Radiomir BLACK SEAL®
Panerai OP XI calibre, hand-wound mechanical movement, COSC Chronometer Certificate. Black dial, Arabic numerals and baton hour markers, small seconds dial at 9 o’clock, ‘Black Seal’ inscription at 6 o’clock. Luminous baton hands, steel case in three parts with polished finish, diameter 45 mm, removable wire strap attachments (Officine Panerai Patent), screw-down winding crown, sapphire crystal with anti-reflective treatment protecting the dial. Steel screw back with sapphire crystal window. Water-resistant to 100 metres. Hand-sewn calf strap, internal part made of non-allergenic material, large size personalized buckle.

Radiomir GMT
Panerai OP XIII calibre, automatic movement, (Jaeger-LeCoultre base).
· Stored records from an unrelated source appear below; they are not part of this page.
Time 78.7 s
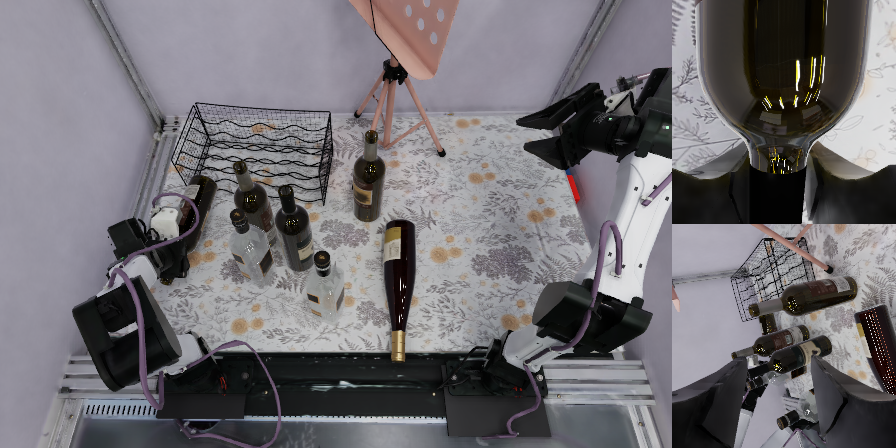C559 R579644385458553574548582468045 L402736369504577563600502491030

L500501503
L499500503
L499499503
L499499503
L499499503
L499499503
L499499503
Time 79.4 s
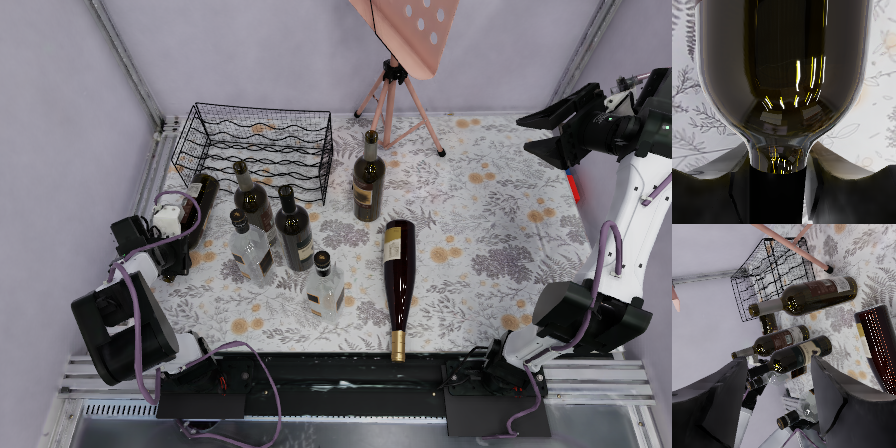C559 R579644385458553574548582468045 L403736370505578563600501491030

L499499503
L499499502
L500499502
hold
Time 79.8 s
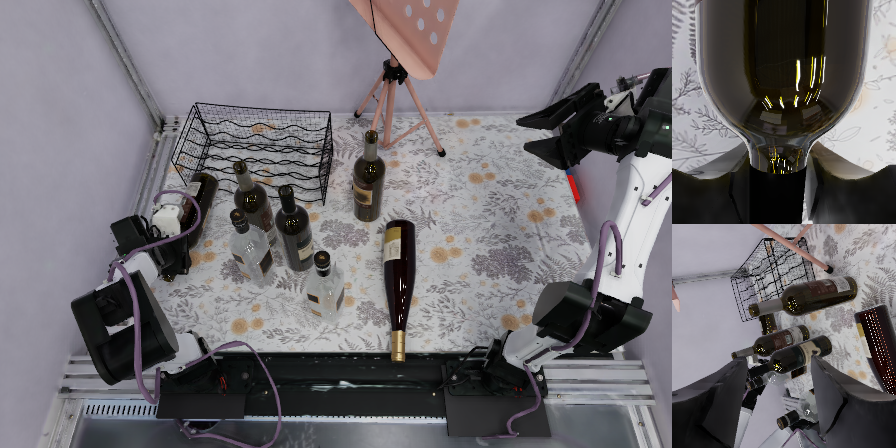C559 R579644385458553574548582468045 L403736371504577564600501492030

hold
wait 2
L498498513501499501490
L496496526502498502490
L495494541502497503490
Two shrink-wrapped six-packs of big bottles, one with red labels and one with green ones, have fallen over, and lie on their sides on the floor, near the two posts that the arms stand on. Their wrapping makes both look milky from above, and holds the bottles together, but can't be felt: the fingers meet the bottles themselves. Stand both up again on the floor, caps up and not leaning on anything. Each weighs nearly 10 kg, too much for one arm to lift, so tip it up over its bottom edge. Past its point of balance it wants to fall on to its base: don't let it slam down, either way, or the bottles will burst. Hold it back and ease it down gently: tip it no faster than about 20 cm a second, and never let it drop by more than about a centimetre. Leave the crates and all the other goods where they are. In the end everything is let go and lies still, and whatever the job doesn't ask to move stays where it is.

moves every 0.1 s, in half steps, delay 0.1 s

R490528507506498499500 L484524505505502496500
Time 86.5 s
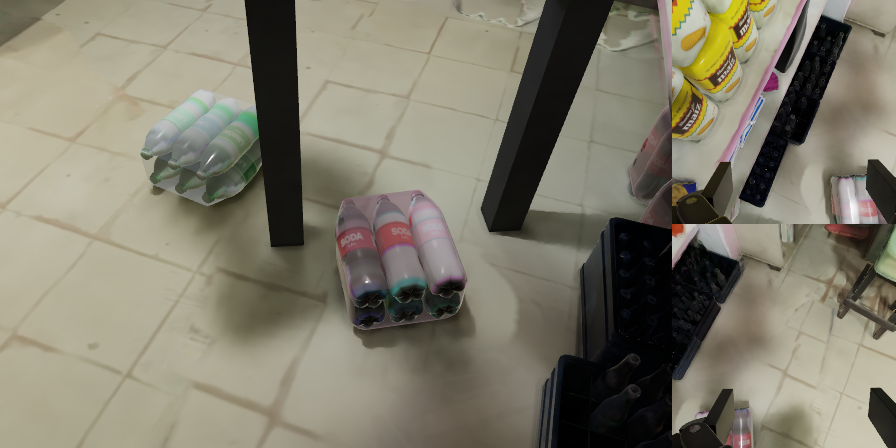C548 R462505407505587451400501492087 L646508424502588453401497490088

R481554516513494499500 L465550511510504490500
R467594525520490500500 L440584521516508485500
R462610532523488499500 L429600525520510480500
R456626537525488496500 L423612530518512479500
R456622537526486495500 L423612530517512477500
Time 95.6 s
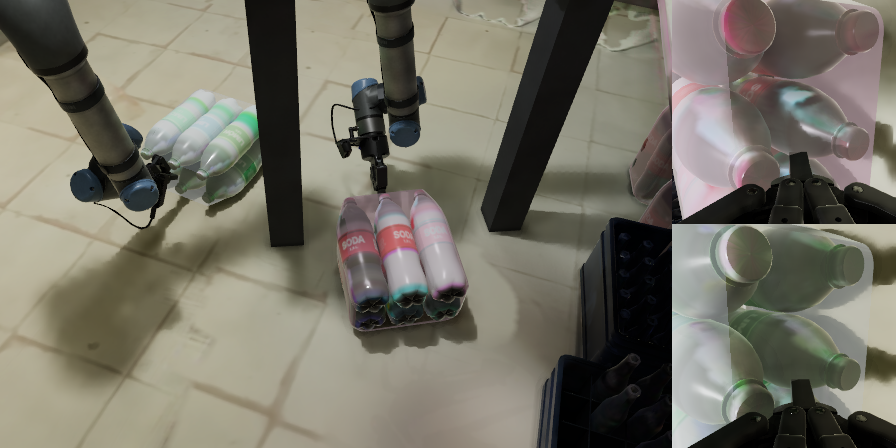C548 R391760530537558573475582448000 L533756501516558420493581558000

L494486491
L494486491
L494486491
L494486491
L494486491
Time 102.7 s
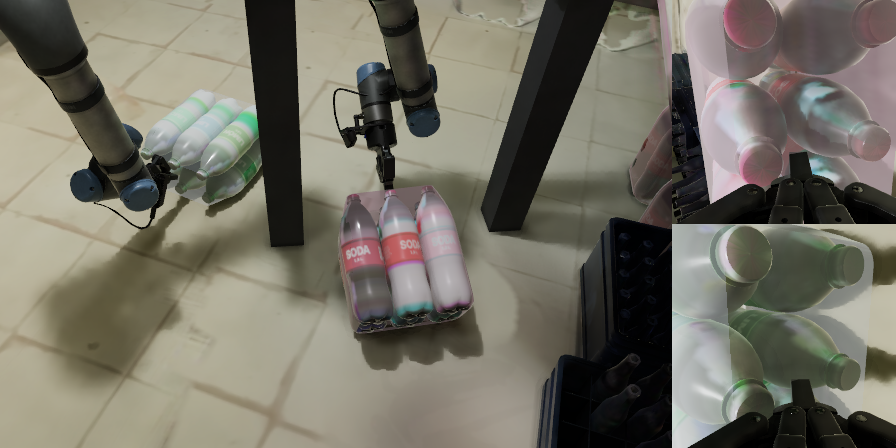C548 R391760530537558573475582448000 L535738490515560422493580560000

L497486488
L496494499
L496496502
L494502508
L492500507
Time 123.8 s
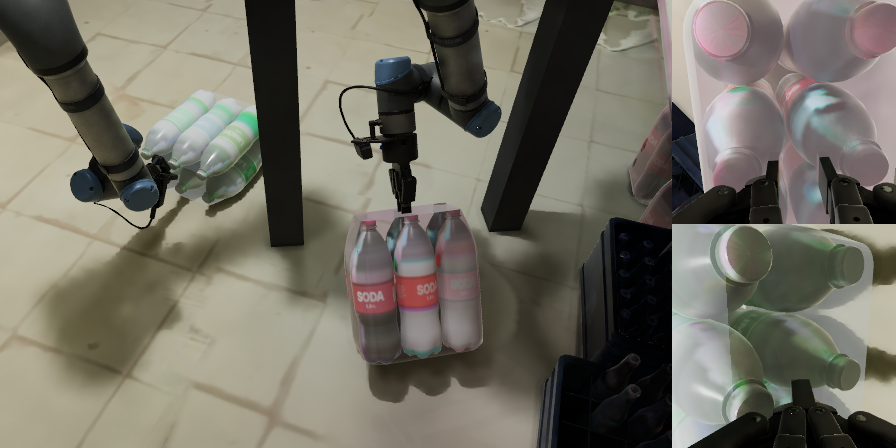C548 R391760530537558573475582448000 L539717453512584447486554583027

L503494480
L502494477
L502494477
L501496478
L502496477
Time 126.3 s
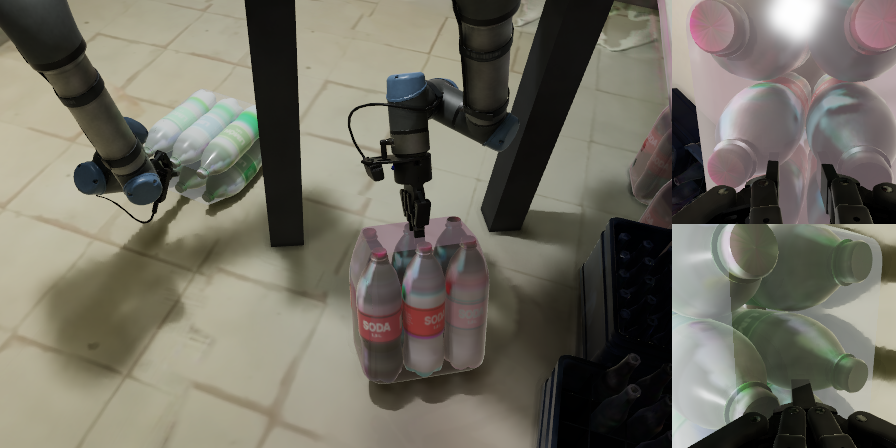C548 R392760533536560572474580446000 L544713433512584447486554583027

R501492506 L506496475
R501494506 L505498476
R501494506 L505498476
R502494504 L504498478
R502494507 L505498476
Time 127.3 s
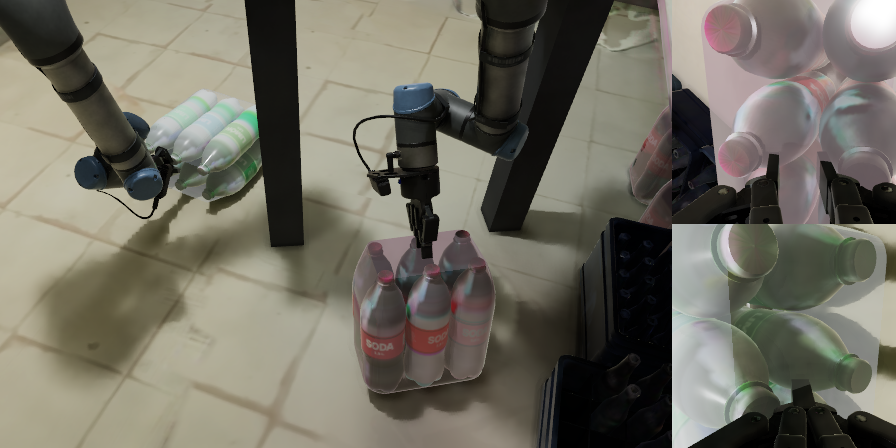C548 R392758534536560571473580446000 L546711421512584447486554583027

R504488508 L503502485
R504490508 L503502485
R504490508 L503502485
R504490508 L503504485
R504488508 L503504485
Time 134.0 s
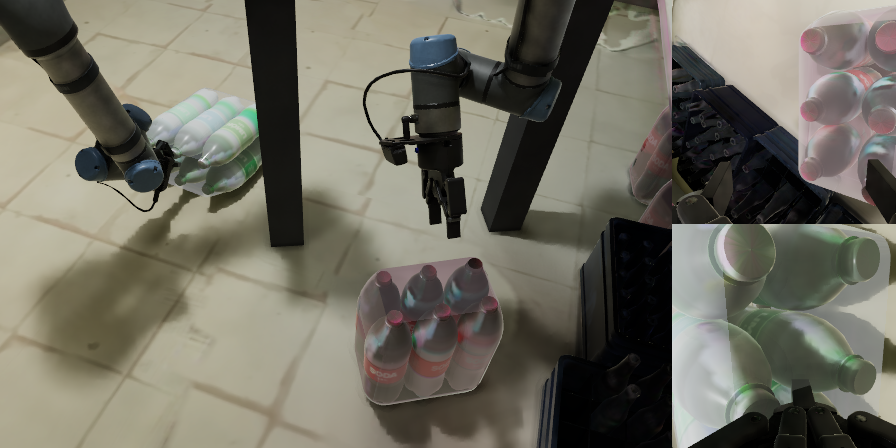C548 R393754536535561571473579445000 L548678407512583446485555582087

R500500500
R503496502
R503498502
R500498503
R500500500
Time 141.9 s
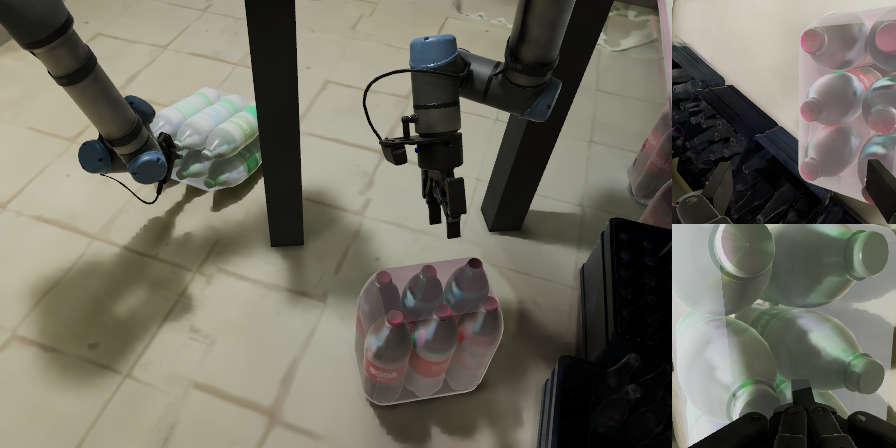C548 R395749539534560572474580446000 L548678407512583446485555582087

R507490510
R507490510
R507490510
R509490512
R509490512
COSC Chronometer Certificate. Black dial, with luminous hour markers and Arabic numerals, small seconds dial at 9 o’clock, date at 3 o’clock. Rotating flange displaying the 24 hours, indicated by an arrow-pointer. Steel case in three parts with polished finish, diameter 42 mm, removable wire loop strap attachments (Officine Panerai Patent). Crown for adjusting the second time zone at 2 o’clock bearing the inscription ‘GMT’, personalized winding crown with the historic Officine Panerai logo, both screw-down. Steel bezel with polished finish, sapphire crystal with anti-reflective treatment, 1.50 mm thick, with magnifying lens for the date fixed to the inside of the crystal. Screw-in steel back with sapphire crystal porthole. Water-resistant to 100 metres. Hand-sewn black leather strap, the inner part made of hypo-allergenic material, large size personalised folding buckle.



Panerai

Panerai Radiomir GMT/Alarm
Case in special solid steel, 42mm in diameter with characteristic removable wire loop strap attachments. Two independent crowns: at 2 o'clock: winding, setting the time, the second time zone and the date; at 4 o'clock: winding and setting the alarm. Black dial with luminous Arabic numerals and markers, date at 3 o’clock, second time zone at 6 o’clock, alarm setting scale on the outermost part. Automatic mechanical movement, base Girard-Perregaux calibre 59, see-through sapphire crystal back, water-resistant to 30 metres. Alligator strap with buckle in steel personalized Panerai.



Officine Panerai today
In the course of the 1990s another revolution took place. Panerai watches became cult objects among mechanical watch enthusiasts. Models inspired by the past, with volume and aesthetic details carefully represented and without the basic concept being altered, are much sought-after. The brand’s determination to offer reliable, highly prestigious watches hasn’t changed either. Radiomir and Luminor, names recalling the historic exploits of Panerai, have become the standard bearers of two ranges that introduced a new approach to the creation of sports watches.
The Radiomir collection takes the stylistic form of the 1938 watch, finding its greatest expression from 1997 onwards, with models that incorporate complicated and period movements with an inclination towards chronographs and produced in small series for collectors. This year, 2004, the Radiomir range includes: the Radiomir 45 mm Black Seal, the Radiomir 8 Days and the Radiomir GMT – all watches of particular fascination with special details which are invaluable in daily use.
The models belong to the Contemporary range, a choice underlining the desire to give further value to the stylistic forms used since the origins of Officine Panerai. Once again new versions of the classic ‘three spheres’ Radiomir Black Seal and the GMT are presented, while a wave of pure watchmaking emotion marks the Radiomir 8 Days, a model which retraces the choices made in the past by once more offering a calibre with a power reserve of 8 days, as the historic Angelus movement did in the 1940s.
Officine Panerai, acquired by the Richemont Group in 1998, continues to specialize in high-precision work and ultra-sophisticated mechanical devices. The company’s age-old history combined with its particular Italian design tradition, explains the unique personality of the brand’s watches. Panerai’s unique heritage of ideas, technology and enterprise remain an integral part of the history of Radiomir Panerai and Panerai Luminor.